The pattern matching distance calculation, which limits the pattern matching path at the intersection of the end frame of the silent section obtained by the similarity calculation control section of the input pattern and the silent section detection section of each standard pattern, takes into account silent section detection errors.
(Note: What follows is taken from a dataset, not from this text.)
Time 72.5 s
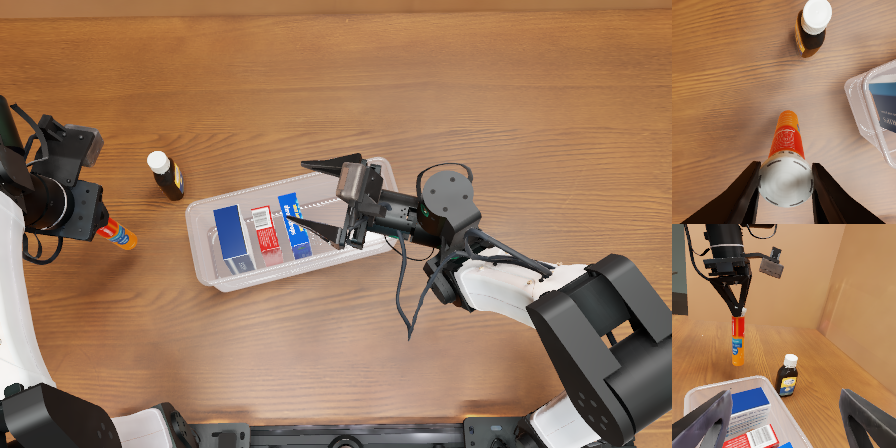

The first similarity calculation control section performs the matching on a matching path limited by the intersections of the end frames of all possible silent sections, and the speech analysis section detects each standard pattern and input speech pattern. the end of the voice section,
A second degree of similarity that controls similarity calculation between the standard pattern and the input voice pattern, using the start frame of the last silent period in the voice pattern time series detected by the silent zone detection unit as the end candidate point of the voice pattern. A speech recognition device comprising: a calculation control section.